Immer mehr Menschen in Deutschland kämpfen mit psychischen Erkrankungen und warten dringend auf Therapieplätze. In Bad Oldesloe ist die Praxis von Psychotherapeutin Dorethee Dechmann vollständig ausgelastet. Sie hat ihre Warteliste auf acht Personen beschränkt und muss immer wieder Menschen mit Depressionen und anderen psychischen Erkrankungen abweisen. Der Grund dafür ist nicht allein die hohe Nachfrage, sondern auch die veraltete Bedarfsplanung der Kassenärztlichen Vereinigung Schleswig-Holstein (KVSH), die auf den 1990er Jahren basiert. Diese Planung macht es nahezu unmöglich, neue Therapieplätze zu schaffen, obwohl die Zahl der psychisch erkrankten Personen in der Region stetig wächst. Laut aktueller Zahlen waren im Jahr 2022 rund 25.400 Menschen im Kreis Stormarn wegen Depressionen in ärztlicher Behandlung, was 11,4 Prozent der Bevölkerung entspricht, während viele weiterhin auf einen Therapieplatz warten müssen. ln-online.de berichtet, dass Dechmann vor zwölf Jahren eine Niederlassung von der KVSH erhielt und somit viel Erfahrung im Kostenerstattungsverfahren hat.

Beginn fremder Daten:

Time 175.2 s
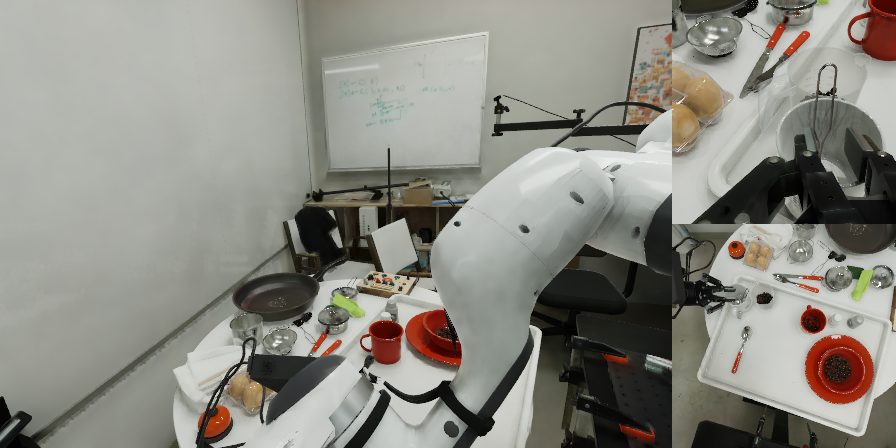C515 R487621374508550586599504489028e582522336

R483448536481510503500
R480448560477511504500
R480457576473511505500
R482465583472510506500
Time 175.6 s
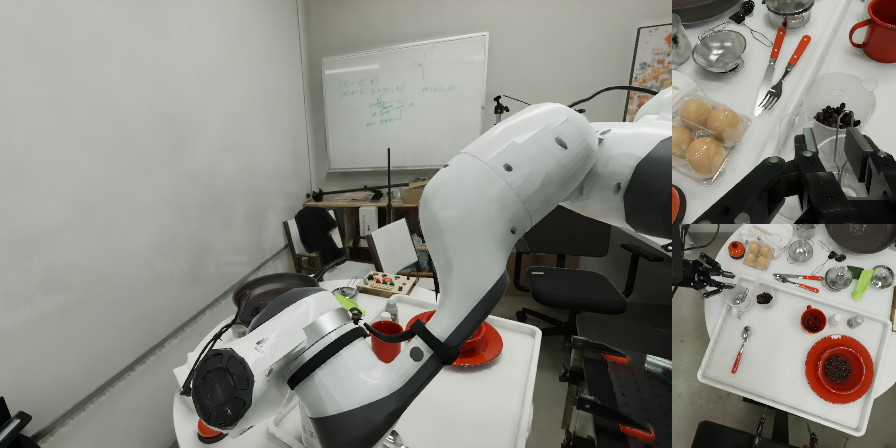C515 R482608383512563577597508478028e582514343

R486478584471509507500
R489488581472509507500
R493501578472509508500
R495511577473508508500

Eine zentrale Herausforderung ist die Bedarfsplanung, die durch den Gemeinsamen Bundesausschuss (G-BA) geregelt wird. Diese Planung stammt aus dem Jahr 1999 und legt fest, dass neue Kassensitze für Therapeuten nur bei frei werdenden Sitzen vergeben werden. Dies hat zur Folge, dass in ländlichen Bereichen, wo der Bedarf möglicherweise höher ist, nicht genügend Therapieplätze zur Verfügung stehen. Trotz der Erkenntnisse, dass es keine wissenschaftlichen Belege dafür gibt, dass Menschen in ländlichen Regionen seltener psychisch erkranken, bleibt die Verteilung der Kassensitze ein ungelöstes Problem. Die zeitliche Prognose für die Wartezeiten wird unterschiedlich beurteilt. Der G-BA gibt an, dass die maximale Wartezeit nur 15 Tage beträgt, während die Bundespsychotherapeutenkammer diese Einschätzung als methodisch schwach kritisiert. wdr.de informiert darüber, dass der G-BA nicht die Anzahl der Kassensitze als Hauptproblem sieht, sondern deren Verteilung.
Bedarf und Reformbedarf
Mit nur 83 niedergelassenen Psychotherapeuten auf etwa 52,5 Stellen in Stormarn ist die Region laut KVSH als überversorgt eingestuft, was neue Niederlassungen ausschließt. Dorethee Dechmann fordert eine umfassende Reform der Bedarfsplanung, um den gestiegenen Bedarf an Therapieplätzen zu decken. Sie weist auch auf die Möglichkeit digitaler Gesundheitsanwendungen hin, die jedoch nicht die persönliche Therapie ersetzen können. „Die Motivation für die Nutzung von Apps fehlt oft“, so Dechmann, die zusätzlich empfiehlt, dass Betroffene sich in ihrem Umfeld verständigen und nicht isoliert bleiben sollen.
Die Backlog-Situation wird durch Petitionen unterstützt, die das derzeitige System kritisieren und auf Reformen drängen. Insbesondere die regierende Ampelkoalition hatte im Koalitionsvertrag angekündigt, die Wartezeiten signifikant zu reduzieren. Bislang sind jedoch keine nennenswerten Fortschritte zu verzeichnen, wie im Bundestag erwähnt wird. Die Realität bleibt, dass sowohl neue Therapeuten als auch psychisch Erkrankte unter den restriktiven Bedingungen leiden, die durch eine nicht angepasste Bedarfsplanung entstehen.